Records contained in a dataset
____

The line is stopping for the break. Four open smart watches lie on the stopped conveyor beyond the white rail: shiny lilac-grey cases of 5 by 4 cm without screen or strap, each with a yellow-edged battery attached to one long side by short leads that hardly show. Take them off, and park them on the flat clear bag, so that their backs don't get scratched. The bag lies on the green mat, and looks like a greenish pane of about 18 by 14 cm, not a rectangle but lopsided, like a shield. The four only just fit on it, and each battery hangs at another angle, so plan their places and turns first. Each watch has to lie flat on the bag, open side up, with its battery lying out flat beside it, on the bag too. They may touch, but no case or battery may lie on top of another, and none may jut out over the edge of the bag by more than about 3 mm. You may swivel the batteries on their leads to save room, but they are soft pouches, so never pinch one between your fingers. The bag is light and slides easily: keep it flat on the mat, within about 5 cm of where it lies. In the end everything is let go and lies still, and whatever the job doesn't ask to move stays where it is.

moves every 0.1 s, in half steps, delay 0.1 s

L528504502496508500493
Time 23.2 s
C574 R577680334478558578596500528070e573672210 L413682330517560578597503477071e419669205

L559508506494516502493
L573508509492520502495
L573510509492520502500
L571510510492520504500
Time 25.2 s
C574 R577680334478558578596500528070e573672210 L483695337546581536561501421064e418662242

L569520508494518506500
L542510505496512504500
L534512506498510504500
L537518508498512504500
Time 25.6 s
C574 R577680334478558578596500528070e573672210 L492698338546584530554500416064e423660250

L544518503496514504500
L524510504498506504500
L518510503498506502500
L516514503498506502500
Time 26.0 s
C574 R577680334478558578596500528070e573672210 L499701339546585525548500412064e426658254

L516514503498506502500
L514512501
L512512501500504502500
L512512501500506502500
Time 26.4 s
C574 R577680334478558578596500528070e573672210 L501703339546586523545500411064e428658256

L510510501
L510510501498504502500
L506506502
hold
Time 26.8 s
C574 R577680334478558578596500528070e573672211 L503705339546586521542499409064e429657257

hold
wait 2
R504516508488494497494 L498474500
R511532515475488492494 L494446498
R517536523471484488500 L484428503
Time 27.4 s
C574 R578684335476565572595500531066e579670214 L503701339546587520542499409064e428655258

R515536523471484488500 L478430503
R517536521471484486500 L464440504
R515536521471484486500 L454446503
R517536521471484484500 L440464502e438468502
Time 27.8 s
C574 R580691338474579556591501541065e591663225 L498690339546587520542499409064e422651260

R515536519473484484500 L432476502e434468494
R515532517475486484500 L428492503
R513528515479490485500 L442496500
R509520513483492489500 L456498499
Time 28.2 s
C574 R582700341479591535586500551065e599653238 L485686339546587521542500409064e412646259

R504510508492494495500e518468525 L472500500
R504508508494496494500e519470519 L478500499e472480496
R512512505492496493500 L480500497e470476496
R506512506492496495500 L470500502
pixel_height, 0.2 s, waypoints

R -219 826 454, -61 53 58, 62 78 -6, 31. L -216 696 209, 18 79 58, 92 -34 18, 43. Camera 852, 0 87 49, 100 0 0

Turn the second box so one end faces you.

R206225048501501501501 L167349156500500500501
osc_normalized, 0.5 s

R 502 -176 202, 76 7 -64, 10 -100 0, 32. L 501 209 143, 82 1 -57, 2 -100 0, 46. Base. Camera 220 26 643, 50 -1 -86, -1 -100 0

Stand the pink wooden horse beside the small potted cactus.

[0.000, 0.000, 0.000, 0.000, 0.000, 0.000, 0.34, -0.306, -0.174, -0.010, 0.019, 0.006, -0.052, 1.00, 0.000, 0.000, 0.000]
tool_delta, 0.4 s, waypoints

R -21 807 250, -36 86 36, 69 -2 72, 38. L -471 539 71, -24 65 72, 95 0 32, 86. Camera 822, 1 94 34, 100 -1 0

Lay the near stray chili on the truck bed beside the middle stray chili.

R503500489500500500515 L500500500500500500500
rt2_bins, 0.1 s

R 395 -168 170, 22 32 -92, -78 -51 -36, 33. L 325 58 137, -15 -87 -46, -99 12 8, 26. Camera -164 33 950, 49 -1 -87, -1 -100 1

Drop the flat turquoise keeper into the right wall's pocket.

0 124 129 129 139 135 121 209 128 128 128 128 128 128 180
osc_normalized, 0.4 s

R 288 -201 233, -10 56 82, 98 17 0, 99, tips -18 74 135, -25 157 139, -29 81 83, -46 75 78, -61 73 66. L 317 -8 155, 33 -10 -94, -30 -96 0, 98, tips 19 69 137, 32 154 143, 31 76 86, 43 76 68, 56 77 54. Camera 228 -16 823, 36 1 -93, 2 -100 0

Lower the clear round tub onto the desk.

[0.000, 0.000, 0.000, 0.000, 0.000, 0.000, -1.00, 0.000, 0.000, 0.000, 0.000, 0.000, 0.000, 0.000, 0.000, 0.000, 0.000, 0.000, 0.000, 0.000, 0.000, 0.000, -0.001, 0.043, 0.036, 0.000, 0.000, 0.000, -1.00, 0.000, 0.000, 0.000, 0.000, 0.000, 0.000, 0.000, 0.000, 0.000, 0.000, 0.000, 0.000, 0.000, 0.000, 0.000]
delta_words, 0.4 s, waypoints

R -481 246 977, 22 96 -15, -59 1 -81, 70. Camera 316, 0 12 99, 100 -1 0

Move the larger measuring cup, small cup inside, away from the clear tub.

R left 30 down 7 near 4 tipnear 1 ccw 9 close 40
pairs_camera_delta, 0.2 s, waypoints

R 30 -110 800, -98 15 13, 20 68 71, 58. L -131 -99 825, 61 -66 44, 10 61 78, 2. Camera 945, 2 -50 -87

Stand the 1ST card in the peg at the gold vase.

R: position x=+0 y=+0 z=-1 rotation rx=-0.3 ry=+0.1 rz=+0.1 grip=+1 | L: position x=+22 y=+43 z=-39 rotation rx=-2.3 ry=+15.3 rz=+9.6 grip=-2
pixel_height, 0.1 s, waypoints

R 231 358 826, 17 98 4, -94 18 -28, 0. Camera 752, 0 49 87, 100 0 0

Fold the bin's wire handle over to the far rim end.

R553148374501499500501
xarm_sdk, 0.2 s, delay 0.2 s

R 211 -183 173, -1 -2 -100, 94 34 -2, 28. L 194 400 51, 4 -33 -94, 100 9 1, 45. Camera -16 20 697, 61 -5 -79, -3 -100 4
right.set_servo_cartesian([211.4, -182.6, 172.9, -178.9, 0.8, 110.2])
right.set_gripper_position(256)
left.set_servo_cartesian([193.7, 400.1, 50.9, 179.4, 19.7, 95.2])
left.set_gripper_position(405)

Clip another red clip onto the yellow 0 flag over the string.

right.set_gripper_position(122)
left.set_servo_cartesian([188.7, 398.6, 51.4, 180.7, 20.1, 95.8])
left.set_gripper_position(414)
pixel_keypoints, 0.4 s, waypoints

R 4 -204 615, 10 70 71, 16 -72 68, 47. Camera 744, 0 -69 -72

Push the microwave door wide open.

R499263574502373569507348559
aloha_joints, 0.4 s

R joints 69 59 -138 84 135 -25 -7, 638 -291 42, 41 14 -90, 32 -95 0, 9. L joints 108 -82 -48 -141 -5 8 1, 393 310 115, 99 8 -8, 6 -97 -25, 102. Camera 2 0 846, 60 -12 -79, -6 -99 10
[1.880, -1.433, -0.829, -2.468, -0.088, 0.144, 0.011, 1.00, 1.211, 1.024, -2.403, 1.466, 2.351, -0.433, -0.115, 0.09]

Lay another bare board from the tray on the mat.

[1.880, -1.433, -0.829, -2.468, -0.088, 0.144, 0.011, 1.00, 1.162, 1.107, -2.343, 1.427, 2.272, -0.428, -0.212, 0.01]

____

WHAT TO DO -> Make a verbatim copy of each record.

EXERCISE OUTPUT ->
The line is stopping for the break. Four open smart watches lie on the stopped conveyor beyond the white rail: shiny lilac-grey cases of 5 by 4 cm without screen or strap, each with a yellow-edged battery attached to one long side by short leads that hardly show. Take them off, and park them on the flat clear bag, so that their backs don't get scratched. The bag lies on the green mat, and looks like a greenish pane of about 18 by 14 cm, not a rectangle but lopsided, like a shield. The four only just fit on it, and each battery hangs at another angle, so plan their places and turns first. Each watch has to lie flat on the bag, open side up, with its battery lying out flat beside it, on the bag too. They may touch, but no case or battery may lie on top of another, and none may jut out over the edge of the bag by more than about 3 mm. You may swivel the batteries on their leads to save room, but they are soft pouches, so never pinch one between your fingers. The bag is light and slides easily: keep it flat on the mat, within about 5 cm of where it lies. In the end everything is let go and lies still, and whatever the job doesn't ask to move stays where it is.

moves every 0.1 s, in half steps, delay 0.1 s

L528504502496508500493
Time 23.2 s
C574 R577680334478558578596500528070e573672210 L413682330517560578597503477071e419669205

L559508506494516502493
L573508509492520502495
L573510509492520502500
L571510510492520504500
Time 25.2 s
C574 R577680334478558578596500528070e573672210 L483695337546581536561501421064e418662242

L569520508494518506500
L542510505496512504500
L534512506498510504500
L537518508498512504500
Time 25.6 s
C574 R577680334478558578596500528070e573672210 L492698338546584530554500416064e423660250

L544518503496514504500
L524510504498506504500
L518510503498506502500
L516514503498506502500
Time 26.0 s
C574 R577680334478558578596500528070e573672210 L499701339546585525548500412064e426658254

L516514503498506502500
L514512501
L512512501500504502500
L512512501500506502500
Time 26.4 s
C574 R577680334478558578596500528070e573672210 L501703339546586523545500411064e428658256

L510510501
L510510501498504502500
L506506502
hold
Time 26.8 s
C574 R577680334478558578596500528070e573672211 L503705339546586521542499409064e429657257

hold
wait 2
R504516508488494497494 L498474500
R511532515475488492494 L494446498
R517536523471484488500 L484428503
Time 27.4 s
C574 R578684335476565572595500531066e579670214 L503701339546587520542499409064e428655258

R515536523471484488500 L478430503
R517536521471484486500 L464440504
R515536521471484486500 L454446503
R517536521471484484500 L440464502e438468502
Time 27.8 s
C574 R580691338474579556591501541065e591663225 L498690339546587520542499409064e422651260

R515536519473484484500 L432476502e434468494
R515532517475486484500 L428492503
R513528515479490485500 L442496500
R509520513483492489500 L456498499
Time 28.2 s
C574 R582700341479591535586500551065e599653238 L485686339546587521542500409064e412646259

R504510508492494495500e518468525 L472500500
R504508508494496494500e519470519 L478500499e472480496
R512512505492496493500 L480500497e470476496
R506512506492496495500 L470500502
pixel_height, 0.2 s, waypoints

R -219 826 454, -61 53 58, 62 78 -6, 31. L -216 696 209, 18 79 58, 92 -34 18, 43. Camera 852, 0 87 49, 100 0 0

Turn the second box so one end faces you.

R206225048501501501501 L167349156500500500501
osc_normalized, 0.5 s

R 502 -176 202, 76 7 -64, 10 -100 0, 32. L 501 209 143, 82 1 -57, 2 -100 0, 46. Base. Camera 220 26 643, 50 -1 -86, -1 -100 0

Stand the pink wooden horse beside the small potted cactus.

[0.000, 0.000, 0.000, 0.000, 0.000, 0.000, 0.34, -0.306, -0.174, -0.010, 0.019, 0.006, -0.052, 1.00, 0.000, 0.000, 0.000]
tool_delta, 0.4 s, waypoints

R -21 807 250, -36 86 36, 69 -2 72, 38. L -471 539 71, -24 65 72, 95 0 32, 86. Camera 822, 1 94 34, 100 -1 0

Lay the near stray chili on the truck bed beside the middle stray chili.

R503500489500500500515 L500500500500500500500
rt2_bins, 0.1 s

R 395 -168 170, 22 32 -92, -78 -51 -36, 33. L 325 58 137, -15 -87 -46, -99 12 8, 26. Camera -164 33 950, 49 -1 -87, -1 -100 1

Drop the flat turquoise keeper into the right wall's pocket.

0 124 129 129 139 135 121 209 128 128 128 128 128 128 180
osc_normalized, 0.4 s

R 288 -201 233, -10 56 82, 98 17 0, 99, tips -18 74 135, -25 157 139, -29 81 83, -46 75 78, -61 73 66. L 317 -8 155, 33 -10 -94, -30 -96 0, 98, tips 19 69 137, 32 154 143, 31 76 86, 43 76 68, 56 77 54. Camera 228 -16 823, 36 1 -93, 2 -100 0

Lower the clear round tub onto the desk.

[0.000, 0.000, 0.000, 0.000, 0.000, 0.000, -1.00, 0.000, 0.000, 0.000, 0.000, 0.000, 0.000, 0.000, 0.000, 0.000, 0.000, 0.000, 0.000, 0.000, 0.000, 0.000, -0.001, 0.043, 0.036, 0.000, 0.000, 0.000, -1.00, 0.000, 0.000, 0.000, 0.000, 0.000, 0.000, 0.000, 0.000, 0.000, 0.000, 0.000, 0.000, 0.000, 0.000, 0.000]
delta_words, 0.4 s, waypoints

R -481 246 977, 22 96 -15, -59 1 -81, 70. Camera 316, 0 12 99, 100 -1 0

Move the larger measuring cup, small cup inside, away from the clear tub.

R left 30 down 7 near 4 tipnear 1 ccw 9 close 40
pairs_camera_delta, 0.2 s, waypoints

R 30 -110 800, -98 15 13, 20 68 71, 58. L -131 -99 825, 61 -66 44, 10 61 78, 2. Camera 945, 2 -50 -87

Stand the 1ST card in the peg at the gold vase.

R: position x=+0 y=+0 z=-1 rotation rx=-0.3 ry=+0.1 rz=+0.1 grip=+1 | L: position x=+22 y=+43 z=-39 rotation rx=-2.3 ry=+15.3 rz=+9.6 grip=-2
pixel_height, 0.1 s, waypoints

R 231 358 826, 17 98 4, -94 18 -28, 0. Camera 752, 0 49 87, 100 0 0

Fold the bin's wire handle over to the far rim end.

R553148374501499500501
xarm_sdk, 0.2 s, delay 0.2 s

R 211 -183 173, -1 -2 -100, 94 34 -2, 28. L 194 400 51, 4 -33 -94, 100 9 1, 45. Camera -16 20 697, 61 -5 -79, -3 -100 4
right.set_servo_cartesian([211.4, -182.6, 172.9, -178.9, 0.8, 110.2])
right.set_gripper_position(256)
left.set_servo_cartesian([193.7, 400.1, 50.9, 179.4, 19.7, 95.2])
left.set_gripper_position(405)

Clip another red clip onto the yellow 0 flag over the string.

right.set_gripper_position(122)
left.set_servo_cartesian([188.7, 398.6, 51.4, 180.7, 20.1, 95.8])
left.set_gripper_position(414)
pixel_keypoints, 0.4 s, waypoints

R 4 -204 615, 10 70 71, 16 -72 68, 47. Camera 744, 0 -69 -72

Push the microwave door wide open.

R499263574502373569507348559
aloha_joints, 0.4 s

R joints 69 59 -138 84 135 -25 -7, 638 -291 42, 41 14 -90, 32 -95 0, 9. L joints 108 -82 -48 -141 -5 8 1, 393 310 115, 99 8 -8, 6 -97 -25, 102. Camera 2 0 846, 60 -12 -79, -6 -99 10
[1.880, -1.433, -0.829, -2.468, -0.088, 0.144, 0.011, 1.00, 1.211, 1.024, -2.403, 1.466, 2.351, -0.433, -0.115, 0.09]

Lay another bare board from the tray on the mat.

[1.880, -1.433, -0.829, -2.468, -0.088, 0.144, 0.011, 1.00, 1.162, 1.107, -2.343, 1.427, 2.272, -0.428, -0.212, 0.01]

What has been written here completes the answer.